Luis Martinez Tipe
This report summarizes an academic study that applied advanced mine planning methodologies to the La Cocota deposit, a large copper porphyry in northern Chile. The research quantitatively and rigorously compared traditional planning techniques with the more recent Direct Block Scheduling (DBS) approach, a concept equivalent to MiningMath’s Single-step Mine Optimization. The thesis is here presented as a structured report for technical teams and managers, emphasizing economic gains, methodological consistency, and the practical applicability of the solution.
Some true/false geostatistic and mine plan optimisation questions to warm up the brain (what do you reckon are these statements true or false?):
1. Kriging and conditional simulation are different processes that output different results.
2. N>>1 equally probable conditional simulations (realisation) of an orebody will generate N equally probable mine plans.
3. Kriging is an expected (average) metal grade block model.
4. The mine plan and design optimisation process is a non-linear process.

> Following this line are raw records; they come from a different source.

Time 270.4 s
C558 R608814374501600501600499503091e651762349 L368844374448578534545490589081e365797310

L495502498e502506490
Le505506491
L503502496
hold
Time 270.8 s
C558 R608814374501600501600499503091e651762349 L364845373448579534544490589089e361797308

5. Kriging block grade model is the best block model to run the mine plan and design optimisation process where the (technical and economic) results, including the mine plan and design, are seen as expected (averages) results.

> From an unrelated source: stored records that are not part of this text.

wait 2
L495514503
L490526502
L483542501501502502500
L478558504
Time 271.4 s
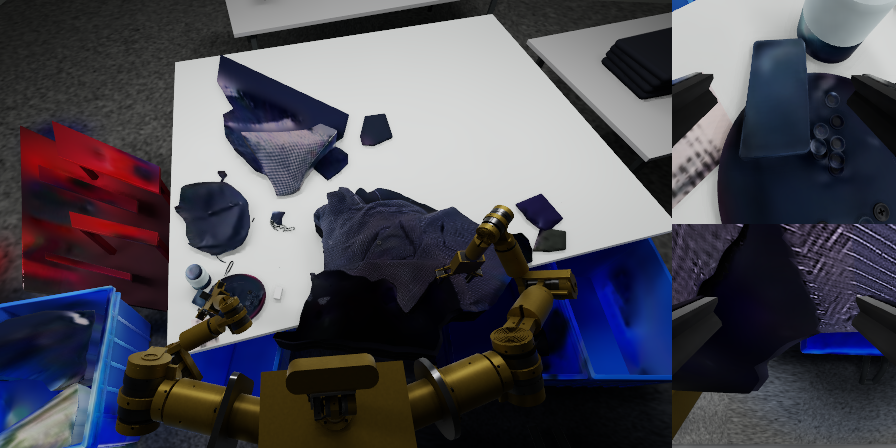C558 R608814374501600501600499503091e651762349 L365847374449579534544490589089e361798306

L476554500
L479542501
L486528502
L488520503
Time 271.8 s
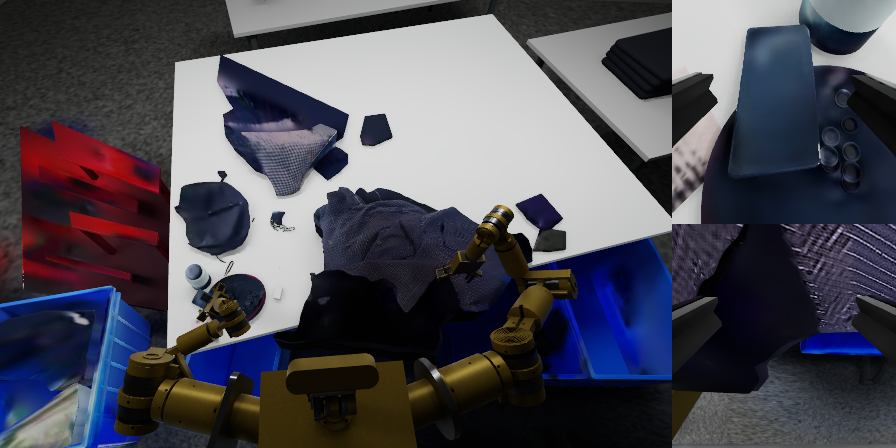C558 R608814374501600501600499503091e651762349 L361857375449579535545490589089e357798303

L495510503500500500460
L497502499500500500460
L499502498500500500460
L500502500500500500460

6. Run of Mine metal grade variability is because geological metal grade uncertainty.
7. Operational uncertainty has nothing to do with run of mine metal grade variability.
8. Cutbacks, or pushbacks, are generated/designed before the mine scheduling.
9. The main sources of uncertainty when planning and designing a mine project are: geological, capex, operational, and economic.
10. The mine project evaluation process (that includes the mine plan, design and valuation processes) is a forecasting process.